We should not Prevent Some Depressed People from Access to Assisted Dying

Guest post by Udo Schuklenk

We should not prevent some depressed people from access to assisted dying.

Deborah E Gray, whose depression is (according to her account) successfully managed today, describes vividly on her website the impact depression had on her.  She writes:

you don’t feel hopeful or happy about anything in your life.  You’re crying a lot for no apparent reason, either at nothing, or something that normally would be insignificant.  You feel like you’re moving (and thinking) in slow motion.  Getting up in the morning requires a lot of effort.  Carrying on a normal conversation is a struggle.  You can’t seem to express yourself.  You’re having trouble making simple decisions.  Your friends and family really irritate you.  You’re not sure if you still love your spouse/significant other.  Smiling feels stiff and awkward.  It’s like your smiling muscles are frozen.  It seems like there’s a glass wall between you and the rest of the world.  You’re forgetful, and it’s very difficult to concentrate on anything.  You’re anxious and worried a lot.  Everything seems hopeless.  You feel like you can’t do anything right.  You have recurring thoughts of death and/or suicidal impulses.  Suicide seems like a welcome relief.  Even on sunny days, it seems cloudy and gray.  You feel as though you’re drowning or suffocating.  Your senses seem dulled; food tastes bland and uninteresting, music doesn’t seem to affect you, you don’t bother smelling flowers anymore.

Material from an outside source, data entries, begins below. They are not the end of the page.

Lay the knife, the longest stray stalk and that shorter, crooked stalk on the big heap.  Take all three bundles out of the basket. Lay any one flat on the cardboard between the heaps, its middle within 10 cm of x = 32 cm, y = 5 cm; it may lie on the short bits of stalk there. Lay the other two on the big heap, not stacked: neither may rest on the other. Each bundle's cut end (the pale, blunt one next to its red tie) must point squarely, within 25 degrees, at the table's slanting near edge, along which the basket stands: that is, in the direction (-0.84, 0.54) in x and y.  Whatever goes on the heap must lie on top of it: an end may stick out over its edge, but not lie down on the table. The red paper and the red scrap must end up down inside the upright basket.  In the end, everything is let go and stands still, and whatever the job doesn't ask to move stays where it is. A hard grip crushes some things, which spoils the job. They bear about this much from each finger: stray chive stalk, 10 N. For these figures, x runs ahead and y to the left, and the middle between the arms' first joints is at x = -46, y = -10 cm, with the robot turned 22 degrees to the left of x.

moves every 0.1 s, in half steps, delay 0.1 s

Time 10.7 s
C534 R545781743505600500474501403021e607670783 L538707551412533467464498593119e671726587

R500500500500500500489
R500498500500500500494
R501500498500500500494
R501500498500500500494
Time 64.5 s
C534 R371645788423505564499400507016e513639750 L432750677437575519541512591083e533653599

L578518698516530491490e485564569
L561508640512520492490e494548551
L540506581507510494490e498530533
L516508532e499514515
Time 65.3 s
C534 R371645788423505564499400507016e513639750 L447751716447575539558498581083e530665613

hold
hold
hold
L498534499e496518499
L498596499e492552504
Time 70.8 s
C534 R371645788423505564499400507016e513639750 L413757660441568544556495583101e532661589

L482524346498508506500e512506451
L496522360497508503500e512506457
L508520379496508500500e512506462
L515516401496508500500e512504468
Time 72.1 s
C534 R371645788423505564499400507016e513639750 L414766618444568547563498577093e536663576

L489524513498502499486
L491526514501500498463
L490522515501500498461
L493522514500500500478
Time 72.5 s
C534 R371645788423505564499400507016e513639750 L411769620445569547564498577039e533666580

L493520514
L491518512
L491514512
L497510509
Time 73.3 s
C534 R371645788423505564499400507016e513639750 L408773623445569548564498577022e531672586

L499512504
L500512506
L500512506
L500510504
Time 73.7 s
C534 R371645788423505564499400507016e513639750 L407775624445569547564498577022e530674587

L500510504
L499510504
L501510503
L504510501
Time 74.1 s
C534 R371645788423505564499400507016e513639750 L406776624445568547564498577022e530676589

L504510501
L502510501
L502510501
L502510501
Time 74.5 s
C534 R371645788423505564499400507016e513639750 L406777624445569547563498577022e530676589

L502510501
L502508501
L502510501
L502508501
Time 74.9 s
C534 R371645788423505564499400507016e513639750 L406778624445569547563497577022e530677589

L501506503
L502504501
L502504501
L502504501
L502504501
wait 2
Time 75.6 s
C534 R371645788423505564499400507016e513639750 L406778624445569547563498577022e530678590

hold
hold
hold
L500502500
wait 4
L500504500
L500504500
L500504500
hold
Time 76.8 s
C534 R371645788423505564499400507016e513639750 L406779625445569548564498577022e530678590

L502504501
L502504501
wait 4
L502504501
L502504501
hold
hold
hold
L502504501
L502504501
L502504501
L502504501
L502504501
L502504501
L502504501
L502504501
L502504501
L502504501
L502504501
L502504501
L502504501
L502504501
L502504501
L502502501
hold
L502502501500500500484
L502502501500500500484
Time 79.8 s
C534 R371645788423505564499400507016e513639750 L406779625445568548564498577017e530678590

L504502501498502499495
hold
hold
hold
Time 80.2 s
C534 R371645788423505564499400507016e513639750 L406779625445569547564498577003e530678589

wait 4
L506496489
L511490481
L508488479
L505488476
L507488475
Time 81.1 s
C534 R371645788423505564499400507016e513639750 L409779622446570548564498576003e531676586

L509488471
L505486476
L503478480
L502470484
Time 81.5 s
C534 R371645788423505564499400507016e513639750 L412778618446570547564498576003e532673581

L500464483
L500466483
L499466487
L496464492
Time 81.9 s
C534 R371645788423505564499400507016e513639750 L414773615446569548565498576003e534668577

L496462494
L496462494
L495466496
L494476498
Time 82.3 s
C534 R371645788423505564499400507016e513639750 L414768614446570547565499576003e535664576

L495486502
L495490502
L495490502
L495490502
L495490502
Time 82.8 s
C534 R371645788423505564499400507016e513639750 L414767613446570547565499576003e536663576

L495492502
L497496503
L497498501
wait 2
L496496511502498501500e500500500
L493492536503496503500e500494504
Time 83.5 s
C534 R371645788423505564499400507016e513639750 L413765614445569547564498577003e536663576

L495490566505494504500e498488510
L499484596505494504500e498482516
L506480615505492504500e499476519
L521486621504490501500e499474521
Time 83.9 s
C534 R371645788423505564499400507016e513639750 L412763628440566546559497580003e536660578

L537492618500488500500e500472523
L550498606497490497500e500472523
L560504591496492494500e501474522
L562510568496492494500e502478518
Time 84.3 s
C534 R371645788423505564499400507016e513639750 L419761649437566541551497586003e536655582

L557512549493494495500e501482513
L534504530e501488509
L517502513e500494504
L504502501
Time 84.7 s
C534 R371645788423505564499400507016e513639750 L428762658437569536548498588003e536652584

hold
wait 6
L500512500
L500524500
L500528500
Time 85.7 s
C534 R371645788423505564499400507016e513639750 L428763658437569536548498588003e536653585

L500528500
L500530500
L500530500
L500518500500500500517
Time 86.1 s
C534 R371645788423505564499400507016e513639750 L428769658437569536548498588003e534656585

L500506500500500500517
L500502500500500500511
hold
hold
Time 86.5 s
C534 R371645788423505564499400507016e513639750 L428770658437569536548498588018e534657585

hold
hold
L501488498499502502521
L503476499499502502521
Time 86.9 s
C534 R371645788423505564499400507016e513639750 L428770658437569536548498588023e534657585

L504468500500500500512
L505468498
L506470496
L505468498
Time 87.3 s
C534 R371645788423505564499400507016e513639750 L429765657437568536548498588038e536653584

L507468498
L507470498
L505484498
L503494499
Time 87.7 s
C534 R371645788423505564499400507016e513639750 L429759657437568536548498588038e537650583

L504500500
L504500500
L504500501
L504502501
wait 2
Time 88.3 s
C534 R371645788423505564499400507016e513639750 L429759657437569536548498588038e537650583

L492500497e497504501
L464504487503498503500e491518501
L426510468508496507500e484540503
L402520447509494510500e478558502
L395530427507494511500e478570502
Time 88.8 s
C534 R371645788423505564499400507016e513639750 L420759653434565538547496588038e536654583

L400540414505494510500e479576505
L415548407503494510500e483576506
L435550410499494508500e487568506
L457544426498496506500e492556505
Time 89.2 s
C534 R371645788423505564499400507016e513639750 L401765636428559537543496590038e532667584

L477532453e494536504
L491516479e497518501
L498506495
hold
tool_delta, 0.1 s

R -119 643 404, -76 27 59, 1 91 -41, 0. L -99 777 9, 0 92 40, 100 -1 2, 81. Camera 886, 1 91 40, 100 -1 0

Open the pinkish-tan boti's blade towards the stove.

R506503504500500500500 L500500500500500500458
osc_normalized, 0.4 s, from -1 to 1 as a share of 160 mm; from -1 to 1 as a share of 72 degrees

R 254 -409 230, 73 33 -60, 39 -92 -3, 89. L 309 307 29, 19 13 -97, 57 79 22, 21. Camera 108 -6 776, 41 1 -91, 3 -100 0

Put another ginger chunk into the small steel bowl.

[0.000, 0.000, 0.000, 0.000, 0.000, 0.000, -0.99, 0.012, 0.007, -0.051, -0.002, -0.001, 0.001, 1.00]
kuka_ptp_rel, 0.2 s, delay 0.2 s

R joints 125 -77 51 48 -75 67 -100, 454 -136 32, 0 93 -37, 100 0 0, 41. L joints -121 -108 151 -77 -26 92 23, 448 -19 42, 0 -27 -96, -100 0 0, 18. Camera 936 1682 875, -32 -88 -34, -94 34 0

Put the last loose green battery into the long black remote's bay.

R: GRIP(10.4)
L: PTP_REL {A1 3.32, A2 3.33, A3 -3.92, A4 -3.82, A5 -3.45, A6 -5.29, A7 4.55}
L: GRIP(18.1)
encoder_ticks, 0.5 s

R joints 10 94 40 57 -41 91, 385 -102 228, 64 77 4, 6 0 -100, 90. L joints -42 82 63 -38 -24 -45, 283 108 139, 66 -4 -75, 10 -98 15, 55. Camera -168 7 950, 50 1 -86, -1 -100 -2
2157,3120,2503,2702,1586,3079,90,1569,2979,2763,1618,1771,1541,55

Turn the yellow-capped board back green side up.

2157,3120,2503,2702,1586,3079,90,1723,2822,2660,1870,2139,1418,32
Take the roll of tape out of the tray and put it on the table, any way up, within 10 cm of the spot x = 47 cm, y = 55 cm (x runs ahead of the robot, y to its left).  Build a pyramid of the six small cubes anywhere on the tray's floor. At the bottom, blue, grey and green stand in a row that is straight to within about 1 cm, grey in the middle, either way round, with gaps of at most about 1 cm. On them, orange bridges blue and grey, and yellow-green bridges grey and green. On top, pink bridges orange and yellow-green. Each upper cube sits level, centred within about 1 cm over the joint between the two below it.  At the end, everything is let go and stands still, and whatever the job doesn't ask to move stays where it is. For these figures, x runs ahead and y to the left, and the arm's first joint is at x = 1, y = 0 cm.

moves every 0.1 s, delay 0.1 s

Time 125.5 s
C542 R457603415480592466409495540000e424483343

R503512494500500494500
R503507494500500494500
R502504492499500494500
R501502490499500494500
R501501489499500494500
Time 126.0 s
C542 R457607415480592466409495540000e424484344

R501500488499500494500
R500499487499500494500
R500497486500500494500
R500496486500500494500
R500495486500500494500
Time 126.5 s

In many jurisdictions where the decriminalisation of assisted dying is debated, proponents of decriminalisation hasten to add that they would, of course, exclude patients that suffer from depression.  This may be a political move aimed at increasing the societal acceptability of assisted dying, but it is unjust towards patients suffering from treatment-resistant depression.  Many lay-people, and even doctors and nurses, fail to acknowledge the severe suffering that comes with depression.  Patients who suffer from long-term treatment resistant depression are not just ‘feeling a bit low’.  As the quotation above shows, these people really suffer existentially, and because their depression has proven to be untreatable (often over the course of decades) there is no relief for their suffering.

Treatment-resistant depressed people’s suffering is in some sense even worse than that of the patients who suffers from end-stage cancer, or other uncontroversially somatic ailment, since these patients know that they will die soon even if their request for assisted dying is not granted.  Often the only way out for treatment-resistant depressed patients is to end their suffering by means of committing suicide, often in a gruesome manner, if no humane alternatives are offered.  Major depressive disorder and bipolar mood disorder are reportedly the main drivers underlying about 60% of the estimated 800,000 annual suicides globally.  In addition to the hopelessness depressed patients feel, they often encounter a resistance from their psychiatrist to discuss the options of a death as a way out of their suffering.  This impossibility to discuss possible ways to achieve a good death, only adds to their loneliness and desperation.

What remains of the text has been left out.